Apfelbauern bei Hitze im Vorteil

Auf den Obsthöfen in der Region sind die frühen Sorten größtenteils geerntet. Etwa Mitte August folgen die klassischen Sorten.

Tönisvorst/Willich. Von der schlimmsten Dürre seit 1976 sprechen einige Landwirte in diesem Sommer auch in unserer Region (die WZ berichtete). In manchen Bereichen befürchten sie Ernteeinbußen von 20 bis 30 Prozent, bei manchen Produkten sogar noch viel mehr.

Apfelbauern bei Hitze im Vorteil
Foto: Kurt Lübke

Ihren Kollegen, den Obstbauern, geht es da deutlich besser. Sie haben einen großen Vorteil: die Beregnungsanlagen. Diese sind auf den Obstplantagen fest installiert, weil sie im Winter auch als Frostschutzberegnungen gebraucht werden. Das bedeutet beispielsweise für Apfelplantagen, dass diese während der großen Hitze problemlos bewässert werden können — allerdings verbunden mit höheren Kosten, die durch das vermehrt aufgebrachte Wasser entstehen. „Wir beregnen die Apfelbäume zirka alle vier Tage eine ganze Nacht durch“, sagt beispielsweise Frank Mertens vom gleichnamigen Obsthof in Willich-Wekeln. Auch alle seine Kollegen haben während dieses Rekordsommers regelmäßig ihre Apfelbäume bewässert.

Rudolf Steves vom St. Töniser Obsthof hat die Bewässerung inzwischen allerdings schon wieder eingestellt. „Das Wasser hält für die nächsten drei bis vier Wochen vor“, sagt er zur Erklärung. Und dann beginnt bei den Obstbauern schon die Haupternte für die Äpfel.

Die frühen Sorten haben fast alle schon geerntet.
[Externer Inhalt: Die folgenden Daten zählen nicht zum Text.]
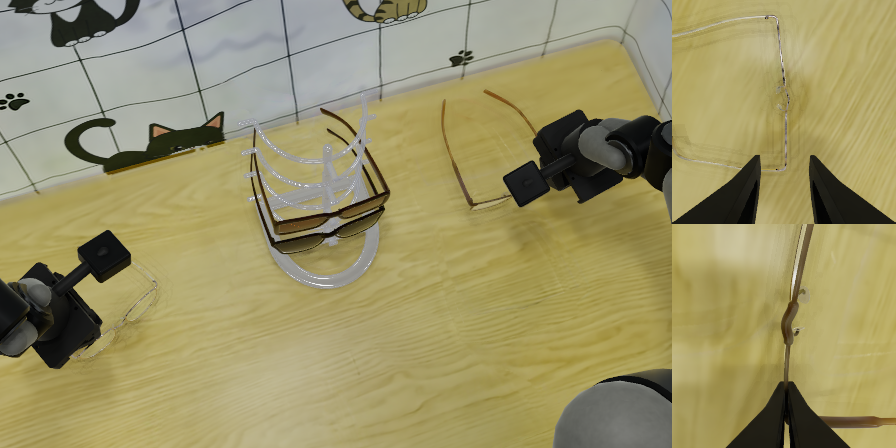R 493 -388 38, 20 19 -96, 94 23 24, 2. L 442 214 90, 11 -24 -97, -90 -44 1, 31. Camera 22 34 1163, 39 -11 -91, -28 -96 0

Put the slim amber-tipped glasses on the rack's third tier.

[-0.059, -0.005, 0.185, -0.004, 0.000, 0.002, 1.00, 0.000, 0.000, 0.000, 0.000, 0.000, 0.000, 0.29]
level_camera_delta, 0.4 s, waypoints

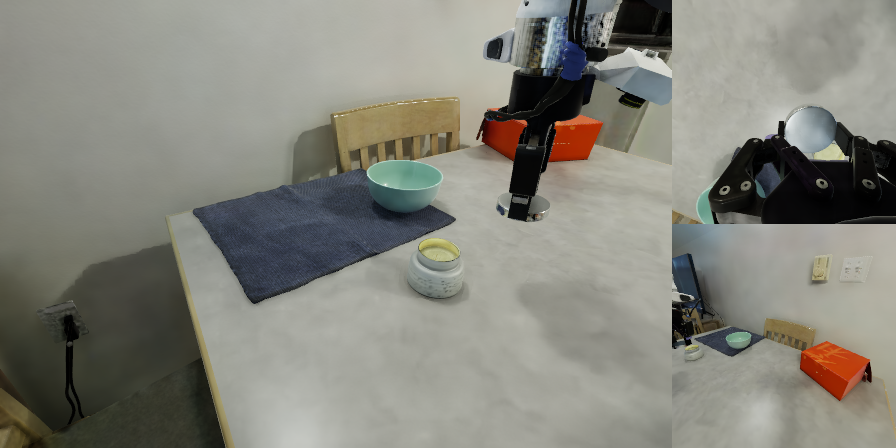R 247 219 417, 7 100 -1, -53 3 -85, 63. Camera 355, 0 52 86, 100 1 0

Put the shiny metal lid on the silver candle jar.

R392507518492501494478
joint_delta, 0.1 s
Dazu gehört unter anderem der „Sommernachtstraum“. Teilweise begannen sie mit der Ernte schon vor zwei Wochen — zum Beispiel auf dem Obsthof Unterweiden in Tönisvorst. „Die Ernte erfolgt bei uns in diesem Jahr rund zwei Wochen früher als im vergangenen Jahr“, sagt Chefin Anne Panzer.

Die Frühäpfel sind quasi eine Art Überbrückung bis zur Haupternte. Sie sind für den sogenannten Frischverzehr gedacht und können deshalb auch nicht lange aufbewahrt werden. Wenn sie im Kühlschrank gelagert werden, schmecken sie rund eine Woche lang. Bei den Obstbauern werden sie nicht längerfristig gelagert, weil nach der Haupternte mit Sorten wie Elstar nur noch diese „Klassiker“ gekauft werden. Diese werden dann in speziellen Kühllagern aufbewahrt. „Wir verkaufen unsere Äpfel bis in den Mai des nächsten Jahres hinein“, sagt Frank Mertens.
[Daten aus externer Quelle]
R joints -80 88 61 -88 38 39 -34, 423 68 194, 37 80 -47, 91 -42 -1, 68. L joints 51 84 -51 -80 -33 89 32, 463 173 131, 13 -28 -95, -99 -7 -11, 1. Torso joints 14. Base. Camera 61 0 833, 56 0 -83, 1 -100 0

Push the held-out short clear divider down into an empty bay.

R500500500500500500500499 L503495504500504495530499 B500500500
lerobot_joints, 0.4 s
Sein Kollege Steves ist sich aber nicht sicher, ob die Ernte in diesem Jahr früher erfolgt. „Wir werden erst einmal die Zuckerwerte messen und danach entscheiden“, sagt er. Von außen würden die Äpfel oft schon reif aussehen. Die Messung ergebe dann aber häufig, dass sie besser noch einige Zeit reifen sollten.

Auch Anne Panzer hat die Apfelplantagen beregnet, zusätzlich wurden sie mit Netzen vor „Sonnenbrand“ geschützt. Durch diese Maßnahmen ist die Apfelernte nicht beeinträchtigt. Viele Obstbauern sprechen von einer „normalen Erntemenge“. Im Vergleich zum Vorjahr ist sie allerdings höher. Damals waren in einer starken Frostperiode viele Apfelblüten erfroren, so dass sie gar nicht erst blühten. Die Preise werden deshalb in diesem Jahr eher etwas niedriger ausfallen, weil der Ertrag in diesem Jahr höher ist als noch 2017.

Wichtig ist es für die Obstbauern, darauf zu achten, dass nicht zu viele Äpfel auf den Bäumen hängen, weil diese sich dann gegenseitig die Nahrung wegnehmen. „Wir versuchen, dass die Bäume 80 bis 100 Äpfel haben, von denen jeder 120 bis 140 Gramm wiegt“, sagt Frank Mertens.

Den Geschmack empfindet übrigens fast jeder Mensch anders. Was für den einen sauer ist, ist für den anderen schon süß. Da hilft nur probieren, um die Apfelsorte zu finden, die einem am besten schmeckt.